HAProxy Overview Dashboard JSON

Create a comprehensive dashboard with these panels:

{
  "title": "HAProxy Overview",
  "panels": [
    {
      "title": "Request Rate",
      "type": "graph",
      "targets": [
        {
          "expr": "sum(rate(haproxy_frontend_http_requests_total[5m])) by (proxy)",
          "legendFormat": "{{ proxy }}"
        }
      ]
    },
    {
      "title": "HTTP Response Codes",
      "type": "graph",
      "targets": [
        {
          "expr": "sum(rate(haproxy_frontend_http_responses_total[5m])) by (code)",
          "legendFormat": "{{ code }}"
        }
      ]
    },
    {
      "title": "Backend Response Time",
      "type": "graph",
      "targets": [
        {
          "expr": "haproxy_backend_response_time_average_seconds",
          "legendFormat": "{{ proxy }}"
        }
      ]
    },
    {
      "title": "Active Connections",
      "type": "gauge",
      "targets": [
        {
          "expr": "sum(haproxy_frontend_current_sessions)"
        }
      ]
    },
    {
      "title": "Server Health",
      "type": "table",
      "targets": [
        {
          "expr": "haproxy_server_status",
          "format": "table",
          "instant": true
        }
      ]
    }
  ]
}

Key Dashboard Panels

Traffic Overview:

# Total requests per second
sum(rate(haproxy_frontend_http_requests_total[5m]))

# Bandwidth in/out
sum(rate(haproxy_frontend_bytes_in_total[5m])) * 8  # bits/sec
sum(rate(haproxy_frontend_bytes_out_total[5m])) * 8

Error Analysis:

# Error rate percentage
100 * sum(rate(haproxy_frontend_http_responses_total{code=~"5.."}[5m]))
/
sum(rate(haproxy_frontend_http_responses_total[5m]))

# 4xx rate
100 * sum(rate(haproxy_frontend_http_responses_total{code=~"4.."}[5m]))
/
sum(rate(haproxy_frontend_http_responses_total[5m]))

Backend Performance:

# Response time histogram
histogram_quantile(0.95, sum(rate(haproxy_backend_http_response_time_seconds_bucket[5m])) by (le, proxy))

# Queue time
haproxy_backend_queue_time_average_seconds

Server Status:

# Server availability
sum(haproxy_server_status) by (proxy)
/
count(haproxy_server_status) by (proxy)

# Server weight distribution
haproxy_server_weight / ignoring(server) group_left sum(haproxy_server_weight) by (proxy)

Recording Rules

Optimize query performance with recording rules in /etc/prometheus/haproxy_rules.yml:

groups:
  - name: haproxy_recording
    rules:
      # Request rate by frontend
      - record: haproxy:frontend:request_rate:5m
        expr: sum(rate(haproxy_frontend_http_requests_total[5m])) by (proxy, instance)

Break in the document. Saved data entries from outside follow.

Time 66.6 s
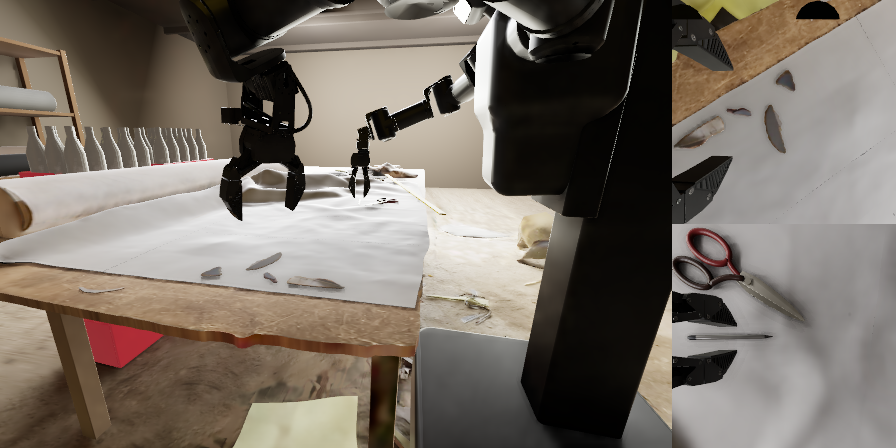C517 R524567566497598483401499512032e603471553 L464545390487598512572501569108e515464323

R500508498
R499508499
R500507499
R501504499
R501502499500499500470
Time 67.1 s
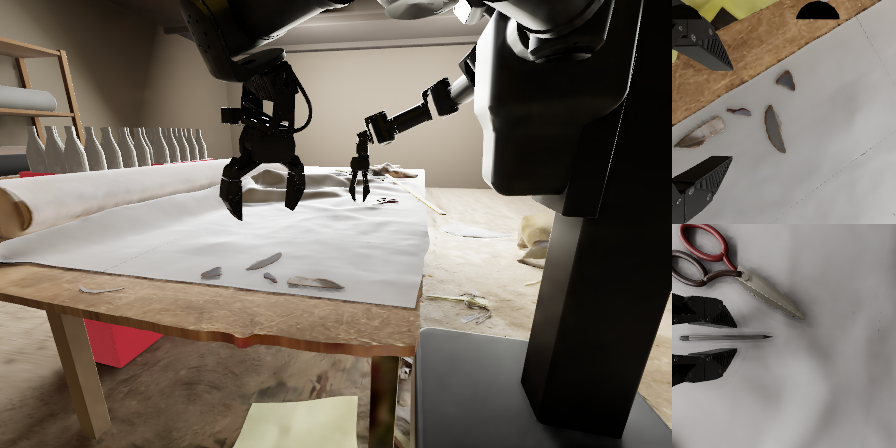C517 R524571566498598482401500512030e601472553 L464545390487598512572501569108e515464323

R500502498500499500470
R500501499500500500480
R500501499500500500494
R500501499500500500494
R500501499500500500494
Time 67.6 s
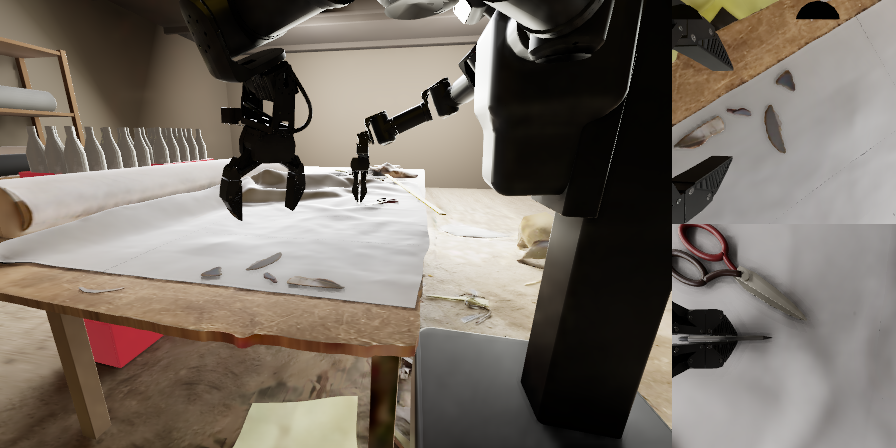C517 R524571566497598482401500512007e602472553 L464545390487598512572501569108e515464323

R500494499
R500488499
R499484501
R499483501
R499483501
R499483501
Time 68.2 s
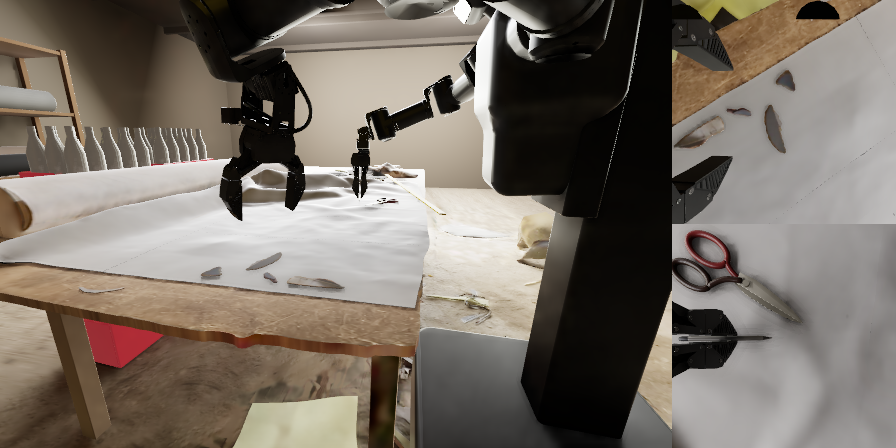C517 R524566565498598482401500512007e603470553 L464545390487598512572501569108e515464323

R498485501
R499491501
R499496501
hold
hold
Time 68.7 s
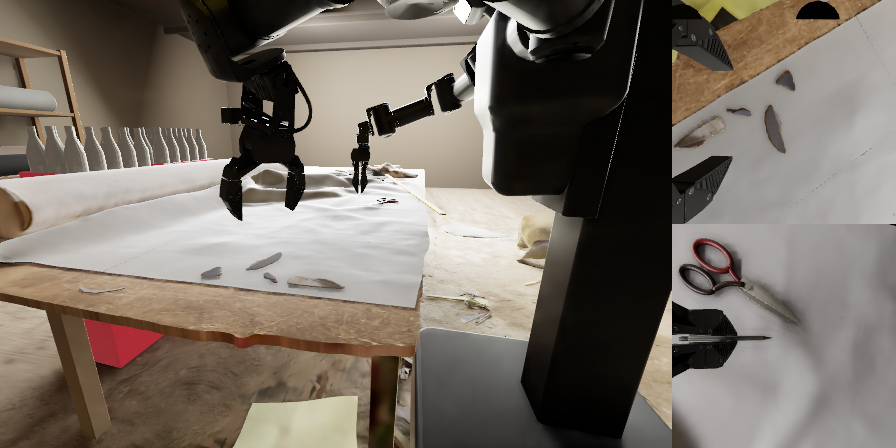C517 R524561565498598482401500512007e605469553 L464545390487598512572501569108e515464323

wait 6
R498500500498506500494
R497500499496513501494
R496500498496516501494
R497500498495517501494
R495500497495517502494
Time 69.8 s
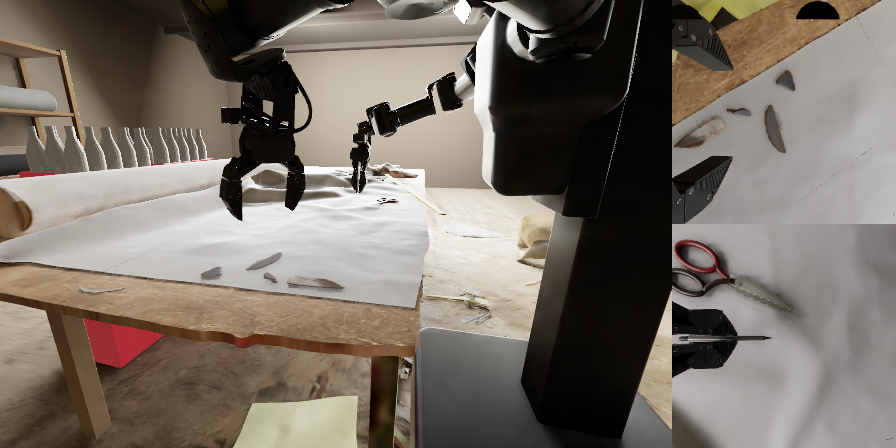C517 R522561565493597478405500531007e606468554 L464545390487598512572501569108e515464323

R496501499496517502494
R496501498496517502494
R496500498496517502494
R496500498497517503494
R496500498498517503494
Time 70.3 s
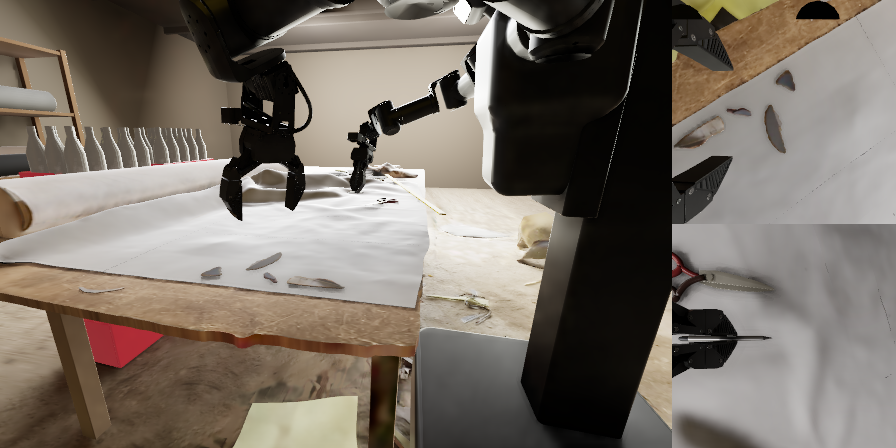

      # Error rate by frontend
      - record: haproxy:frontend:error_rate:5m
        expr: |
          sum(rate(haproxy_frontend_http_responses_total{code="5xx"}[5m])) by (proxy, instance)
          /
          sum(rate(haproxy_frontend_http_responses_total[5m])) by (proxy, instance)

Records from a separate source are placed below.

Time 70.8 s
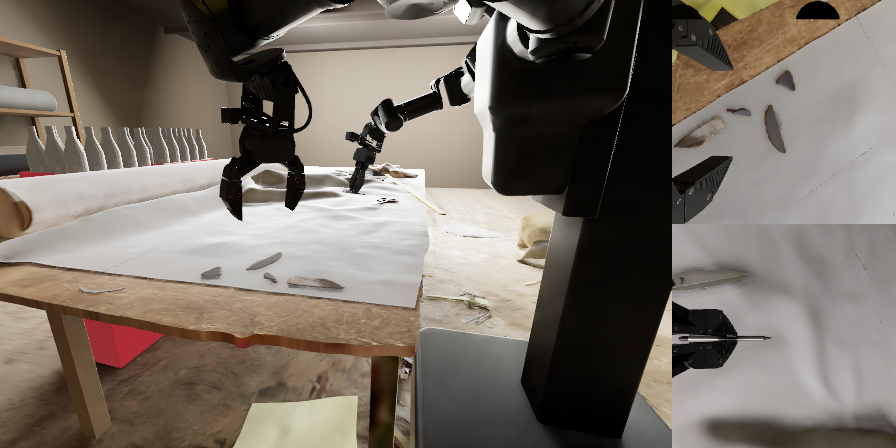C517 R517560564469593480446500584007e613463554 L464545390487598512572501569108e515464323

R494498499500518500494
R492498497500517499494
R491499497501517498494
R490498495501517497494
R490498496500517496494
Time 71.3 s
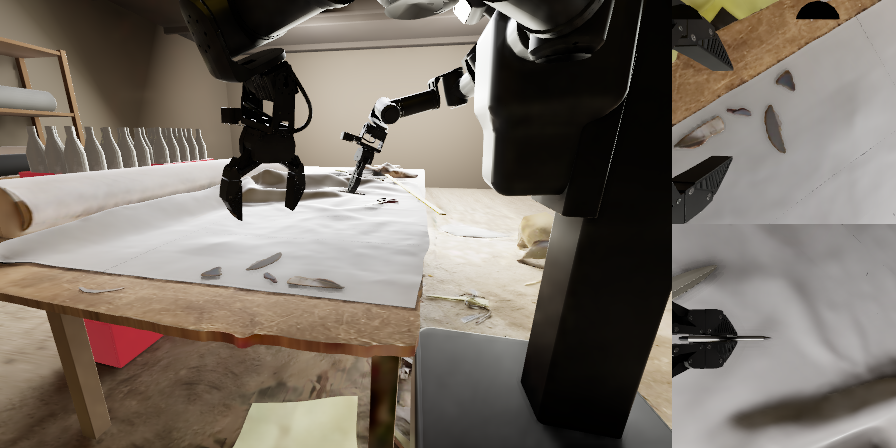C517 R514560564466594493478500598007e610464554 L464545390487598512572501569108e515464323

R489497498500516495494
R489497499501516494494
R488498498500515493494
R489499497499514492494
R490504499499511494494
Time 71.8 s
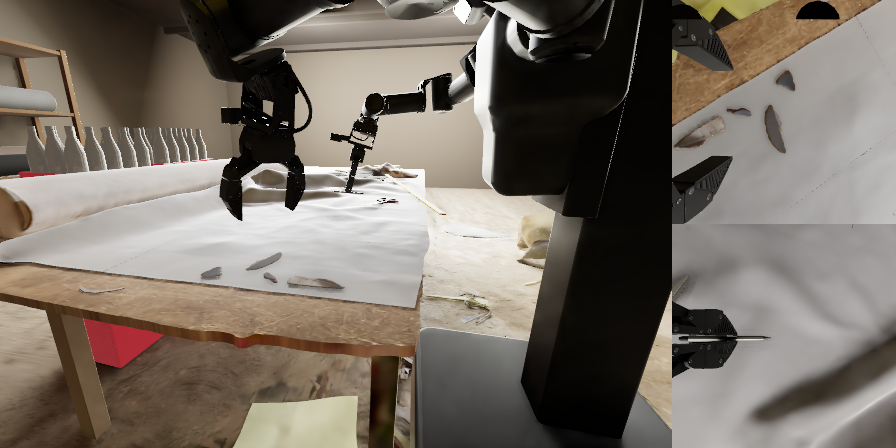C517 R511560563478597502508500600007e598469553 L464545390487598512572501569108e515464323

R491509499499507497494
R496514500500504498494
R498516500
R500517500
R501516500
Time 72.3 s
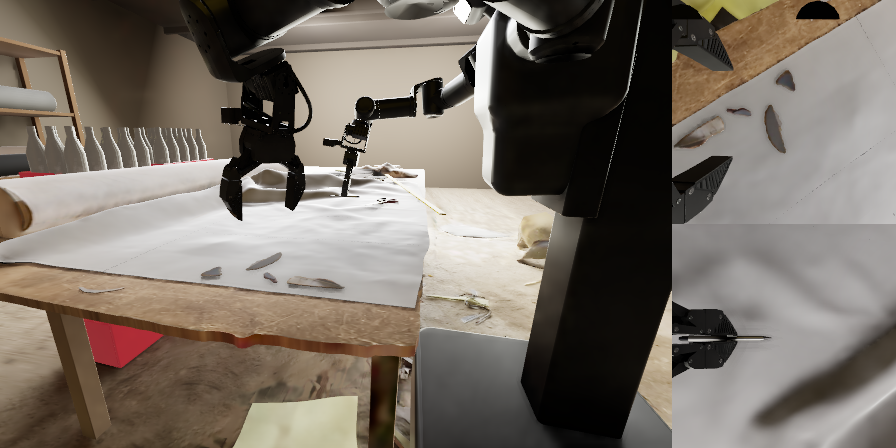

      # Backend availability
      - record: haproxy:backend:availability
        expr: |
          sum(haproxy_server_status) by (proxy, instance)
          /
          count(haproxy_server_status) by (proxy, instance)

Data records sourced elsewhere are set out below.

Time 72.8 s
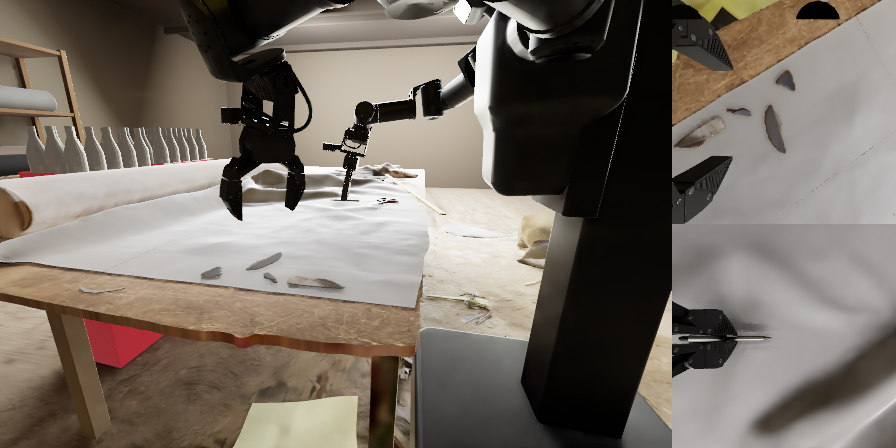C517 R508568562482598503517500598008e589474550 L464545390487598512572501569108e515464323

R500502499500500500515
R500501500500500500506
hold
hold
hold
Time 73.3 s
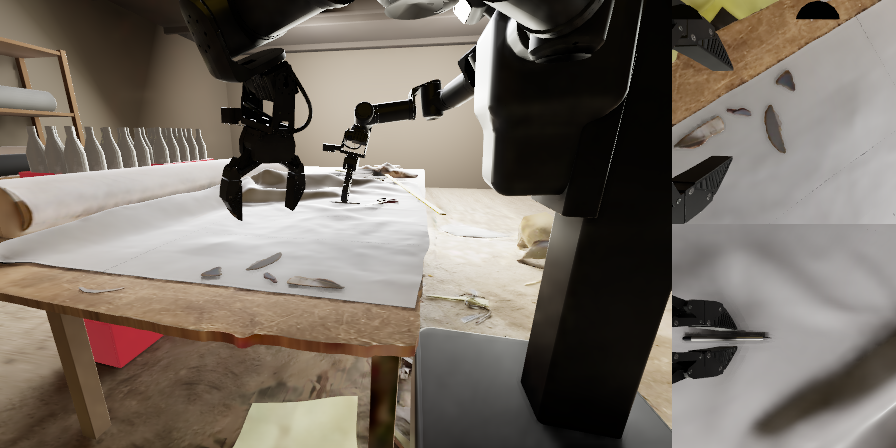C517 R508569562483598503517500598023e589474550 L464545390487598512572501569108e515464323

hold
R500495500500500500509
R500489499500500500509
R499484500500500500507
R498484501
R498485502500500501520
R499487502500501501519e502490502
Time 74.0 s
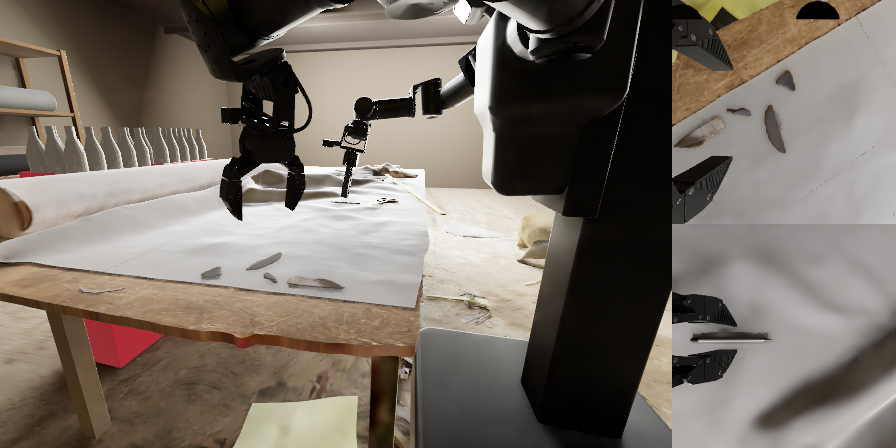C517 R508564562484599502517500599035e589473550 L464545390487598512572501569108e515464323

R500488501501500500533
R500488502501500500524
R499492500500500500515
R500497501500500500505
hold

      # Session utilization
      - record: haproxy:frontend:session_utilization
        expr: |
          haproxy_frontend_current_sessions
          /
          haproxy_frontend_limit_sessions

      # Bytes total rate
      - record: haproxy:frontend:bytes_total_rate:5m
        expr: |
          sum(rate(haproxy_frontend_bytes_in_total[5m])) by (proxy, instance)
          +
          sum(rate(haproxy_frontend_bytes_out_total[5m])) by (proxy, instance)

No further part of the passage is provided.